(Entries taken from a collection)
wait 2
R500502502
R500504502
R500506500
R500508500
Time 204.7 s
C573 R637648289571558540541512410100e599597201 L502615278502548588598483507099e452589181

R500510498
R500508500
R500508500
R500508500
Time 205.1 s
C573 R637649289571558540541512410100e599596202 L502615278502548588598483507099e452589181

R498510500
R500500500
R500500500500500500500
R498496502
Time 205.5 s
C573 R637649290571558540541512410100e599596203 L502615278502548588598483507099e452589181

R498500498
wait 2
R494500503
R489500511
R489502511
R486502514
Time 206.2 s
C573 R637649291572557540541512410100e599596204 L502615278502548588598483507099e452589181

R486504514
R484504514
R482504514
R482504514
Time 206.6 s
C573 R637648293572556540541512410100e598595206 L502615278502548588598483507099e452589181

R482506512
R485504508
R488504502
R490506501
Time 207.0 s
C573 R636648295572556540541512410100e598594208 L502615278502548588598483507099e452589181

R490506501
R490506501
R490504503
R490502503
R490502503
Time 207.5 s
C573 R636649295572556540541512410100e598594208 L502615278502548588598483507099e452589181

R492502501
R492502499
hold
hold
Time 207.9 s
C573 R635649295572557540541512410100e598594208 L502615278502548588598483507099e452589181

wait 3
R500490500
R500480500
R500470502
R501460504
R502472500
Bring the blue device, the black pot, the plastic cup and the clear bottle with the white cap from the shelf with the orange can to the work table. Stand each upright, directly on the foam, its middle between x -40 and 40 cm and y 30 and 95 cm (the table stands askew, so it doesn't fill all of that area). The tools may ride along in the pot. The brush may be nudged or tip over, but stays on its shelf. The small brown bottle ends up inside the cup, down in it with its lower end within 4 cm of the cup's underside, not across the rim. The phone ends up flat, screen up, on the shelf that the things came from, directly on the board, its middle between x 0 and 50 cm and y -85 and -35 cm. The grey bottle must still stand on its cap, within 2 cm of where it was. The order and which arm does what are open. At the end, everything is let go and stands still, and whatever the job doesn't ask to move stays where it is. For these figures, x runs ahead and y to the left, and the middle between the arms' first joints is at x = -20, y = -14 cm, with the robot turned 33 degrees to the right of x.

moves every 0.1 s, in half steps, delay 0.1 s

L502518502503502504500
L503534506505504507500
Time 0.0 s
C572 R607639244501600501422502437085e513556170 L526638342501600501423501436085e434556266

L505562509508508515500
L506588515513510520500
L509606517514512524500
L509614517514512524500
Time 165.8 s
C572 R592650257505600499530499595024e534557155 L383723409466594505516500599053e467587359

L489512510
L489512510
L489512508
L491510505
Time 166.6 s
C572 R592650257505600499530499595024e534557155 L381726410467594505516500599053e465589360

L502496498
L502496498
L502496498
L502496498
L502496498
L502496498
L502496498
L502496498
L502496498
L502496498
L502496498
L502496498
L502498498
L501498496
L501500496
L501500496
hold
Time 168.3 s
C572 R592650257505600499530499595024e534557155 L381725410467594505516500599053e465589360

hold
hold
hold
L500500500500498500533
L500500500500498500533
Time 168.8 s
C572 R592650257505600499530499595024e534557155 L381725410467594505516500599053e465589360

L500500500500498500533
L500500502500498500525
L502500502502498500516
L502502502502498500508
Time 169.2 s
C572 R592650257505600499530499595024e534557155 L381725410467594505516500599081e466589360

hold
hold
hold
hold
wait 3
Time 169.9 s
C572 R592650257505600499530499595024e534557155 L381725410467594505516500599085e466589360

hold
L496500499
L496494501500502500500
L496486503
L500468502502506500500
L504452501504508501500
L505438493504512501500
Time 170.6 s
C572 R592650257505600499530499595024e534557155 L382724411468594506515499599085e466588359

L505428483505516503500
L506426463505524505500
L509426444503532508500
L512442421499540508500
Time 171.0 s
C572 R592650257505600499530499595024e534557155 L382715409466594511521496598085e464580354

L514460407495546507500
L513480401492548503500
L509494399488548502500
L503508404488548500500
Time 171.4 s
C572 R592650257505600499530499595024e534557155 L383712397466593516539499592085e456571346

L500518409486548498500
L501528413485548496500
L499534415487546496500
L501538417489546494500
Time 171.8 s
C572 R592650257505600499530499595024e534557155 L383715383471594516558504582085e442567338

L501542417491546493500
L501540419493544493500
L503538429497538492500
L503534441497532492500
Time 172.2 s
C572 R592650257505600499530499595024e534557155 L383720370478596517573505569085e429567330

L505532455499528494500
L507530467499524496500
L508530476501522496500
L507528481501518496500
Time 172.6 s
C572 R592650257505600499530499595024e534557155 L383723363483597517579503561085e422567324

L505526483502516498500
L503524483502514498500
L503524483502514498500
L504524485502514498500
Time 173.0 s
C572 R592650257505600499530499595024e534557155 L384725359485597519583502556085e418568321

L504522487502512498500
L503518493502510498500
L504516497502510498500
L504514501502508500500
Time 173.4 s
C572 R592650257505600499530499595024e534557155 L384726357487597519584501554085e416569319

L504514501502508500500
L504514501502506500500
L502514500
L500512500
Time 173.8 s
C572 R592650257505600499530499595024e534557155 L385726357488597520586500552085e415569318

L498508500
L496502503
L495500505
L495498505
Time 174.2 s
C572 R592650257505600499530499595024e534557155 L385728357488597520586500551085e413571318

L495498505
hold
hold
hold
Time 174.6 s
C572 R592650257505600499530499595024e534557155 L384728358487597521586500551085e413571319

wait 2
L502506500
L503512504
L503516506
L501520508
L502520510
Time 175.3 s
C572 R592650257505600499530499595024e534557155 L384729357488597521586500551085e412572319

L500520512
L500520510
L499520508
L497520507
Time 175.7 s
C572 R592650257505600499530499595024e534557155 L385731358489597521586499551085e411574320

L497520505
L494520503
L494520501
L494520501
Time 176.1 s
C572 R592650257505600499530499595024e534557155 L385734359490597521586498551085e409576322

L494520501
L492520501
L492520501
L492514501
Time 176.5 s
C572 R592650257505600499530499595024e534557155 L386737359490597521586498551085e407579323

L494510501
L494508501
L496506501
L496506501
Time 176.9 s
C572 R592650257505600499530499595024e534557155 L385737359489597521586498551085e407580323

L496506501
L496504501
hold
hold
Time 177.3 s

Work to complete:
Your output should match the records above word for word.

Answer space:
wait 2
R500502502
R500504502
R500506500
R500508500
Time 204.7 s
C573 R637648289571558540541512410100e599597201 L502615278502548588598483507099e452589181

R500510498
R500508500
R500508500
R500508500
Time 205.1 s
C573 R637649289571558540541512410100e599596202 L502615278502548588598483507099e452589181

R498510500
R500500500
R500500500500500500500
R498496502
Time 205.5 s
C573 R637649290571558540541512410100e599596203 L502615278502548588598483507099e452589181

R498500498
wait 2
R494500503
R489500511
R489502511
R486502514
Time 206.2 s
C573 R637649291572557540541512410100e599596204 L502615278502548588598483507099e452589181

R486504514
R484504514
R482504514
R482504514
Time 206.6 s
C573 R637648293572556540541512410100e598595206 L502615278502548588598483507099e452589181

R482506512
R485504508
R488504502
R490506501
Time 207.0 s
C573 R636648295572556540541512410100e598594208 L502615278502548588598483507099e452589181

R490506501
R490506501
R490504503
R490502503
R490502503
Time 207.5 s
C573 R636649295572556540541512410100e598594208 L502615278502548588598483507099e452589181

R492502501
R492502499
hold
hold
Time 207.9 s
C573 R635649295572557540541512410100e598594208 L502615278502548588598483507099e452589181

wait 3
R500490500
R500480500
R500470502
R501460504
R502472500
Bring the blue device, the black pot, the plastic cup and the clear bottle with the white cap from the shelf with the orange can to the work table. Stand each upright, directly on the foam, its middle between x -40 and 40 cm and y 30 and 95 cm (the table stands askew, so it doesn't fill all of that area). The tools may ride along in the pot. The brush may be nudged or tip over, but stays on its shelf. The small brown bottle ends up inside the cup, down in it with its lower end within 4 cm of the cup's underside, not across the rim. The phone ends up flat, screen up, on the shelf that the things came from, directly on the board, its middle between x 0 and 50 cm and y -85 and -35 cm. The grey bottle must still stand on its cap, within 2 cm of where it was. The order and which arm does what are open. At the end, everything is let go and stands still, and whatever the job doesn't ask to move stays where it is. For these figures, x runs ahead and y to the left, and the middle between the arms' first joints is at x = -20, y = -14 cm, with the robot turned 33 degrees to the right of x.

moves every 0.1 s, in half steps, delay 0.1 s

L502518502503502504500
L503534506505504507500
Time 0.0 s
C572 R607639244501600501422502437085e513556170 L526638342501600501423501436085e434556266

L505562509508508515500
L506588515513510520500
L509606517514512524500
L509614517514512524500
Time 165.8 s
C572 R592650257505600499530499595024e534557155 L383723409466594505516500599053e467587359

L489512510
L489512510
L489512508
L491510505
Time 166.6 s
C572 R592650257505600499530499595024e534557155 L381726410467594505516500599053e465589360

L502496498
L502496498
L502496498
L502496498
L502496498
L502496498
L502496498
L502496498
L502496498
L502496498
L502496498
L502496498
L502498498
L501498496
L501500496
L501500496
hold
Time 168.3 s
C572 R592650257505600499530499595024e534557155 L381725410467594505516500599053e465589360

hold
hold
hold
L500500500500498500533
L500500500500498500533
Time 168.8 s
C572 R592650257505600499530499595024e534557155 L381725410467594505516500599053e465589360

L500500500500498500533
L500500502500498500525
L502500502502498500516
L502502502502498500508
Time 169.2 s
C572 R592650257505600499530499595024e534557155 L381725410467594505516500599081e466589360

hold
hold
hold
hold
wait 3
Time 169.9 s
C572 R592650257505600499530499595024e534557155 L381725410467594505516500599085e466589360

hold
L496500499
L496494501500502500500
L496486503
L500468502502506500500
L504452501504508501500
L505438493504512501500
Time 170.6 s
C572 R592650257505600499530499595024e534557155 L382724411468594506515499599085e466588359

L505428483505516503500
L506426463505524505500
L509426444503532508500
L512442421499540508500
Time 171.0 s
C572 R592650257505600499530499595024e534557155 L382715409466594511521496598085e464580354

L514460407495546507500
L513480401492548503500
L509494399488548502500
L503508404488548500500
Time 171.4 s
C572 R592650257505600499530499595024e534557155 L383712397466593516539499592085e456571346

L500518409486548498500
L501528413485548496500
L499534415487546496500
L501538417489546494500
Time 171.8 s
C572 R592650257505600499530499595024e534557155 L383715383471594516558504582085e442567338

L501542417491546493500
L501540419493544493500
L503538429497538492500
L503534441497532492500
Time 172.2 s
C572 R592650257505600499530499595024e534557155 L383720370478596517573505569085e429567330

L505532455499528494500
L507530467499524496500
L508530476501522496500
L507528481501518496500
Time 172.6 s
C572 R592650257505600499530499595024e534557155 L383723363483597517579503561085e422567324

L505526483502516498500
L503524483502514498500
L503524483502514498500
L504524485502514498500
Time 173.0 s
C572 R592650257505600499530499595024e534557155 L384725359485597519583502556085e418568321

L504522487502512498500
L503518493502510498500
L504516497502510498500
L504514501502508500500
Time 173.4 s
C572 R592650257505600499530499595024e534557155 L384726357487597519584501554085e416569319

L504514501502508500500
L504514501502506500500
L502514500
L500512500
Time 173.8 s
C572 R592650257505600499530499595024e534557155 L385726357488597520586500552085e415569318

L498508500
L496502503
L495500505
L495498505
Time 174.2 s
C572 R592650257505600499530499595024e534557155 L385728357488597520586500551085e413571318

L495498505
hold
hold
hold
Time 174.6 s
C572 R592650257505600499530499595024e534557155 L384728358487597521586500551085e413571319

wait 2
L502506500
L503512504
L503516506
L501520508
L502520510
Time 175.3 s
C572 R592650257505600499530499595024e534557155 L384729357488597521586500551085e412572319

L500520512
L500520510
L499520508
L497520507
Time 175.7 s
C572 R592650257505600499530499595024e534557155 L385731358489597521586499551085e411574320

L497520505
L494520503
L494520501
L494520501
Time 176.1 s
C572 R592650257505600499530499595024e534557155 L385734359490597521586498551085e409576322

L494520501
L492520501
L492520501
L492514501
Time 176.5 s
C572 R592650257505600499530499595024e534557155 L386737359490597521586498551085e407579323

L494510501
L494508501
L496506501
L496506501
Time 176.9 s
C572 R592650257505600499530499595024e534557155 L385737359489597521586498551085e407580323

L496506501
L496504501
hold
hold
Time 177.3 s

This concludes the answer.